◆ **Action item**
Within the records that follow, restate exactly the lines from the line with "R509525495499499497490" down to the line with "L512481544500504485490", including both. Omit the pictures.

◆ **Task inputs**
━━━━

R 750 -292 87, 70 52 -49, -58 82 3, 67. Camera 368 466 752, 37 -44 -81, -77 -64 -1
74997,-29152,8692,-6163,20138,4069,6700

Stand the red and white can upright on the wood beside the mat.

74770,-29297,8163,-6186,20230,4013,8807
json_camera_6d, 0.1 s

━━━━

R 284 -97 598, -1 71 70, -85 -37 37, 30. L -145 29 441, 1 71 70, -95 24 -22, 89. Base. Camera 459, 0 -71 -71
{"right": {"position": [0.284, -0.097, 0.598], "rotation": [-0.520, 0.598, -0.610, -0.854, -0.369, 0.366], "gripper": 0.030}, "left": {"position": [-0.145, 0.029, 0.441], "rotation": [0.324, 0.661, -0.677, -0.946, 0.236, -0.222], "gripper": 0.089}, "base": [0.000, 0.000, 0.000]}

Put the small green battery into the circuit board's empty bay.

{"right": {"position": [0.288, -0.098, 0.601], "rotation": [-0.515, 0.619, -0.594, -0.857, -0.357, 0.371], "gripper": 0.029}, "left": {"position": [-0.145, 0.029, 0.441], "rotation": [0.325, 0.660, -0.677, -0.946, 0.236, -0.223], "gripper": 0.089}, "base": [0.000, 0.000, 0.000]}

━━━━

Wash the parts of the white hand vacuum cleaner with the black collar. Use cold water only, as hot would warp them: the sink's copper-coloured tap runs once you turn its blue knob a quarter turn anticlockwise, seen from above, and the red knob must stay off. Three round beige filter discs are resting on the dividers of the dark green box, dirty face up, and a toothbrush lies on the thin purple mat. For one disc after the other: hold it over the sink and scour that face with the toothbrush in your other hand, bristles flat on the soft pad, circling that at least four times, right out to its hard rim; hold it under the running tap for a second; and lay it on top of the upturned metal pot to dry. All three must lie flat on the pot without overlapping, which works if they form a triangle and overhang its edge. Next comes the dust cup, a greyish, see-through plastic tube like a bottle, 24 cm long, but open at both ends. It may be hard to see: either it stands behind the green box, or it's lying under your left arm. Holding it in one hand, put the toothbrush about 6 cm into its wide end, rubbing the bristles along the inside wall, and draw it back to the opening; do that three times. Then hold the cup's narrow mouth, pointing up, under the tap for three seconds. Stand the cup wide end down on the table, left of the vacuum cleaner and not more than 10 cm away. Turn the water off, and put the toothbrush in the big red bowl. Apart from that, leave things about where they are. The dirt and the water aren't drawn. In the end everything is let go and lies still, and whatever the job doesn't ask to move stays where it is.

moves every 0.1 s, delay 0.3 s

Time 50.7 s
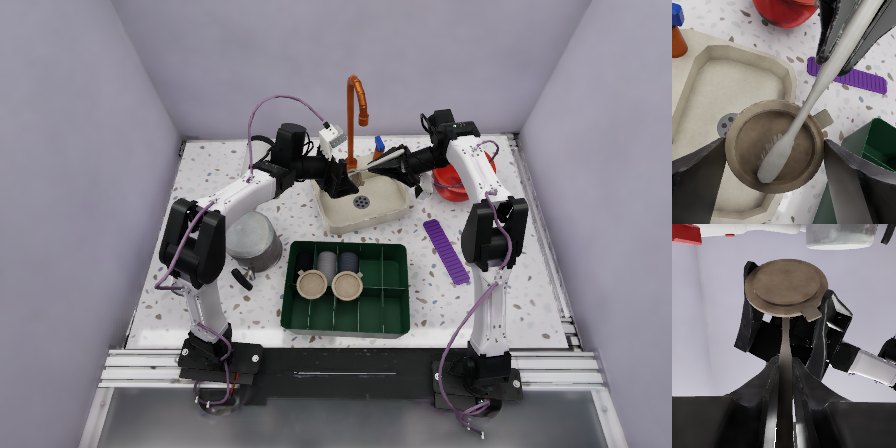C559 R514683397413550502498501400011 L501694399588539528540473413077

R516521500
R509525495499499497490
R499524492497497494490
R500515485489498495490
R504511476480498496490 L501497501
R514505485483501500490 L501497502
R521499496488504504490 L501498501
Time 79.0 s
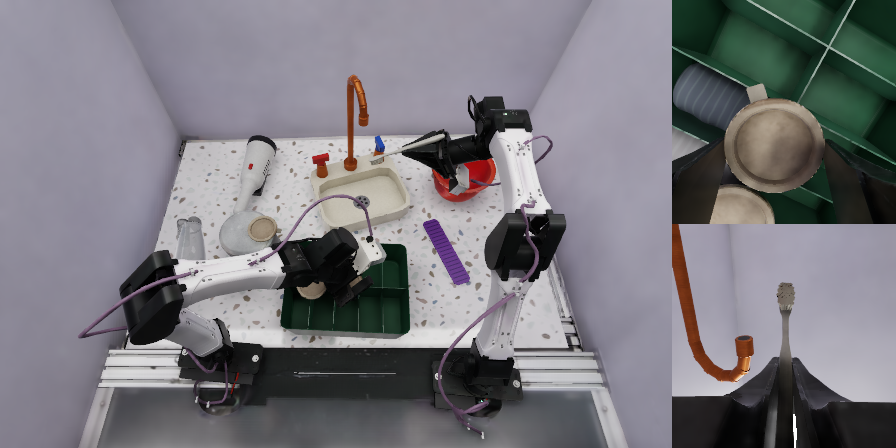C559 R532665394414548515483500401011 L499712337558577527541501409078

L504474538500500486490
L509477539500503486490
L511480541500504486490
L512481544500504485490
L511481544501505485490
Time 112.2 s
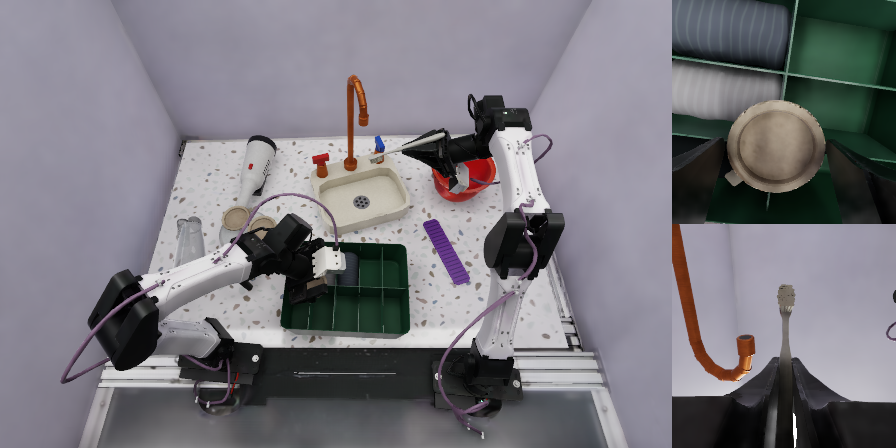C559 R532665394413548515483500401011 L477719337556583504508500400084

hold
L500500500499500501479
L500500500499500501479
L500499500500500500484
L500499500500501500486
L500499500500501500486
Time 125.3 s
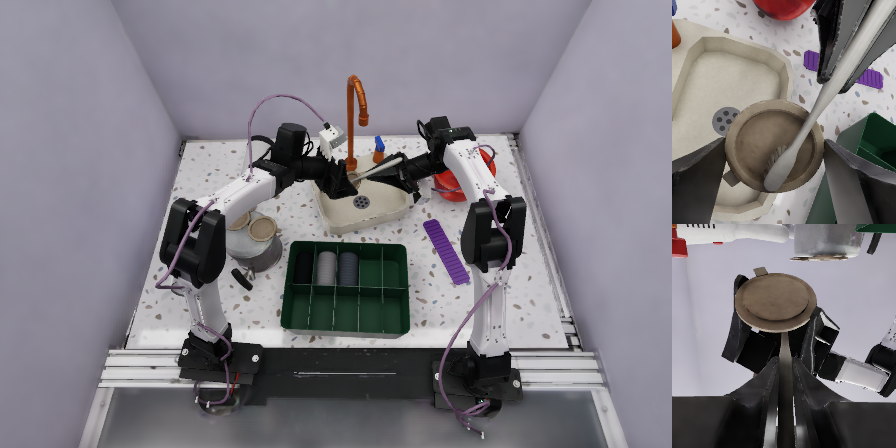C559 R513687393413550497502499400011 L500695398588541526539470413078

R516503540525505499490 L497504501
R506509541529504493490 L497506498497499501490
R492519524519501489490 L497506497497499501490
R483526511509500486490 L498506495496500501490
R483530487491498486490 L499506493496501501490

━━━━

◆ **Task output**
R509525495499499497490
R499524492497497494490
R500515485489498495490
R504511476480498496490 L501497501
R514505485483501500490 L501497502
R521499496488504504490 L501498501
Time 79.0 s
C559 R532665394414548515483500401011 L499712337558577527541501409078

L504474538500500486490
L509477539500503486490
L511480541500504486490
L512481544500504485490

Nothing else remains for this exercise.